Monday, October 28, 2013

The Last Chapters of How To Talk So Kids Can Learn

How To Talk So Kids Can Learn was, in my opinion, an excellent book. Sure, many of the suggestions were very simple, ridiculously simple even, and yes, the cartoons took that simplification to a suffocatingly cute level, but the content was still good and I think I learned a lot.
For example, in Chapter 5, just thinking about how neither praise nor criticism functions as a motivator as well as simple description of a student's behavior made me realize that I could use the tactic on myself. So frequently, I find myself telling myself how poorly I'm doing, what I'm doing wrong. A common reaction to this self-deprecation is an internal voice reassuring me that, actually, I'm awesome. But I can never quite accept the compliments I mentally manifest for myself. If I'm awesome, why am I do I always feel like I'm behind?
Just before writing this blog post, I was feeling tired and demotivated. Instead of slapping myself to wake up and feverishly meditating on a mantra like "You're capable, you're motivated, good job let's keep going," I calmly reviewed what I had accomplished. Almost immediately I found myself feeling better, I had already done so much!
The last three chapters, 6,7 and 8, had some good information too. Chapter 6 went over how to free children from roles they get stuck in. I can use this with my friends who have accepted behavior as part of their identities that they would be better off without. It's interested how much we are affected by others' perceptions of us.
Chapter 7 went over how important the Parent/Teacher relationship is. Basically, teachers and parents have very similar needs to a typical human when interacting with others: Appreciation and acknowledgement of their efforts, respect and the willingness of the other party to work with them.
Chapter 8 was the shortest and most profound. If we can employ tactics in our interactions with others (our students especially) that indicate good listening, inspire confidence, reaffirm accomplishments, reinforce constructive roles and radiate respect we can improve our lives and the lives of those we wish to help. It sounds simple, and that's because it is.
I learned a lot from this book, I even liked the cartoons.

1 comment:

  1. I definitely had a reality check when the book suggested that "great job" is not good enough feedback. I immediately stopped grading papers with "good job" and started including actual feedback. It takes me a lot longer to get through papers, but if I think back, I really appreciated when my own teachers included specific comments on what I did well and what I struggled with.

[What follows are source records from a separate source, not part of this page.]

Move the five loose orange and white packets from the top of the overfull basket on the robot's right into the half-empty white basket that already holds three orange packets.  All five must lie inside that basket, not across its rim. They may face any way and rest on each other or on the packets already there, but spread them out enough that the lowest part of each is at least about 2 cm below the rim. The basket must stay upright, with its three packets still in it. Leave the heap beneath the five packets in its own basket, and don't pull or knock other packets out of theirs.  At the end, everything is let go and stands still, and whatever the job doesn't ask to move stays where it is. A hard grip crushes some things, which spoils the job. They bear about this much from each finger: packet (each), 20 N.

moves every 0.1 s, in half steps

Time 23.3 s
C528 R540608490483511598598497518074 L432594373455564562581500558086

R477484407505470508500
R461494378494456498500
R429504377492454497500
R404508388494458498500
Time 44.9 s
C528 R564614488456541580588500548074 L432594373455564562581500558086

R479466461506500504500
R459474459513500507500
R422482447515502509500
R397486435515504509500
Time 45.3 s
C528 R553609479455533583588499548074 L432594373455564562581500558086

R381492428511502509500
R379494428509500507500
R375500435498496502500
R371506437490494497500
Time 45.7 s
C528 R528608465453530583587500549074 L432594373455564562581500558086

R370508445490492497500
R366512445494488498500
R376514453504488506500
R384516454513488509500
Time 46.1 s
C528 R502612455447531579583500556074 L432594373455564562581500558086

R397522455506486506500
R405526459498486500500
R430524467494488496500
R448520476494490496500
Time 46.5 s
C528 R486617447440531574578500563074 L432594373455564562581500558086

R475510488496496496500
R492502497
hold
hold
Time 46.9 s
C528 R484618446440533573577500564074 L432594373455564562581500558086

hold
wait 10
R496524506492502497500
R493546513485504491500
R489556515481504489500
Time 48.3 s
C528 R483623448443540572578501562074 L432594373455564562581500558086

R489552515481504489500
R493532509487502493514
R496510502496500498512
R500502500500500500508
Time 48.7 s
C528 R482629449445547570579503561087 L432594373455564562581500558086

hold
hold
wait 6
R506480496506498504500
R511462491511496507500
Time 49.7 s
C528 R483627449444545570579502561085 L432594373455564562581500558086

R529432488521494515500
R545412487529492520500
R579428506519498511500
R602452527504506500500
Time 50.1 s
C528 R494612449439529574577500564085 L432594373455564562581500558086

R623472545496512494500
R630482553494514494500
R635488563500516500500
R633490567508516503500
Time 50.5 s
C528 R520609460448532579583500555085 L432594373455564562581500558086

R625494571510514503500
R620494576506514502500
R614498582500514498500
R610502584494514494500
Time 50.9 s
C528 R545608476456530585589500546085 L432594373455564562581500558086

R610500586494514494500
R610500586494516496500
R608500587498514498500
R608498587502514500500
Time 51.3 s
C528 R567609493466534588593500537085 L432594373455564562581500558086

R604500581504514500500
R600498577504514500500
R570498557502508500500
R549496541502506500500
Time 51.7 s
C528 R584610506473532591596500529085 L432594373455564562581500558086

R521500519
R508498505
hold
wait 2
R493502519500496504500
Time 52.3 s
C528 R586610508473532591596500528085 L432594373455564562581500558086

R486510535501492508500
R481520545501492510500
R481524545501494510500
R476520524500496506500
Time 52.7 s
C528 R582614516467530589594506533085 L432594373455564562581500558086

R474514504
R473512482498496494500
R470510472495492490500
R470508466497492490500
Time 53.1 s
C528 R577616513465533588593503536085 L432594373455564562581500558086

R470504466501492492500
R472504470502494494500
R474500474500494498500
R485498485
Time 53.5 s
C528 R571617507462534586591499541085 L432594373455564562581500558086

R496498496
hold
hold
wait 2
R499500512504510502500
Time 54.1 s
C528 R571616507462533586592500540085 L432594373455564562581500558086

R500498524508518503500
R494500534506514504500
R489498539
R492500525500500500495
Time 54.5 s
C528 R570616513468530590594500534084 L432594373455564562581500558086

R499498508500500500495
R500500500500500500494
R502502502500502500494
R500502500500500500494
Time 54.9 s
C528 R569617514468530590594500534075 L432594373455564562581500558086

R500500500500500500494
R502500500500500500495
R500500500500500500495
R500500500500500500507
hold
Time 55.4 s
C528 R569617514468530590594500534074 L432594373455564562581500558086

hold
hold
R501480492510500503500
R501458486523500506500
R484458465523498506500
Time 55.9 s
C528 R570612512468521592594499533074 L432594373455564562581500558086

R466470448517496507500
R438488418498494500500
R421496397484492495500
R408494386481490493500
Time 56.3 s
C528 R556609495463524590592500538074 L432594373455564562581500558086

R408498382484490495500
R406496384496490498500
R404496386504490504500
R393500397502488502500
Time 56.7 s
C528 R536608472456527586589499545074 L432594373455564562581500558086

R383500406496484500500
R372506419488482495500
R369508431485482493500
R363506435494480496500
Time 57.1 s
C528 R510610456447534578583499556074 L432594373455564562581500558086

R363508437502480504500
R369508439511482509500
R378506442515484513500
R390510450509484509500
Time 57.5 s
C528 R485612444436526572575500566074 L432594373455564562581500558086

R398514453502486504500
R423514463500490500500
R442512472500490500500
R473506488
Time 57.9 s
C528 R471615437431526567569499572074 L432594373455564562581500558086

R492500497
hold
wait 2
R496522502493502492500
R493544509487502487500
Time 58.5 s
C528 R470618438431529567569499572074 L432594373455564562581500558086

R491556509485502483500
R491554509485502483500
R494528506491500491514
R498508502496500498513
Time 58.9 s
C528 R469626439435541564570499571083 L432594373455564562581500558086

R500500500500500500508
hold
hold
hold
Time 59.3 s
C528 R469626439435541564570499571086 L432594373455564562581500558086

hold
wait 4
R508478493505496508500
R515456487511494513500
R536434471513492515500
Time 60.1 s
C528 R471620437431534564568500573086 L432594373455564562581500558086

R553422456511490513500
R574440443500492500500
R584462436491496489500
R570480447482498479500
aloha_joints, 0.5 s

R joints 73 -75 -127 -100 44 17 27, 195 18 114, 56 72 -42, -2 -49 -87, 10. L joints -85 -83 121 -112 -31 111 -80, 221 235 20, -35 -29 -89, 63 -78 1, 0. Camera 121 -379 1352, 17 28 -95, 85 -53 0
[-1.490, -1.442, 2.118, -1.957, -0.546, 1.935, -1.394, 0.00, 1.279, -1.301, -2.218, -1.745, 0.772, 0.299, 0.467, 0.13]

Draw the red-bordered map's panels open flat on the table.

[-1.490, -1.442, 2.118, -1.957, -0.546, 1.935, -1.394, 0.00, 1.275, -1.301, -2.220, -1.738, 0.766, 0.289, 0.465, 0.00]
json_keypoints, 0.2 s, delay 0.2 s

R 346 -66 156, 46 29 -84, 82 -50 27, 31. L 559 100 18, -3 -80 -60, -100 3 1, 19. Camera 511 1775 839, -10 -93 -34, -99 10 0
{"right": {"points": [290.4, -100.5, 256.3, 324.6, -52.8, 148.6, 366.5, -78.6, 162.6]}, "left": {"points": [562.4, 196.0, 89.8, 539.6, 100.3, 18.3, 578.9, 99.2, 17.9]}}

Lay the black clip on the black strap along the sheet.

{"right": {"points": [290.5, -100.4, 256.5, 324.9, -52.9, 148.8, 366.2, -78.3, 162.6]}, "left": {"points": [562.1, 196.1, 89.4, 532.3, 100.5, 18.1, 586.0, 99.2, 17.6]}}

    The section on roles also really opened my eyes. As long as people continue to be labeled, they either meld themselves into those expectations, or fret over not being able to live up to the label. I definitely try a lot harder to praise specifically and outside of labels, as well as be constructive without assigning a role. I thought it was completely appropriate that this book outlined how hard it was to put new strategies into practice.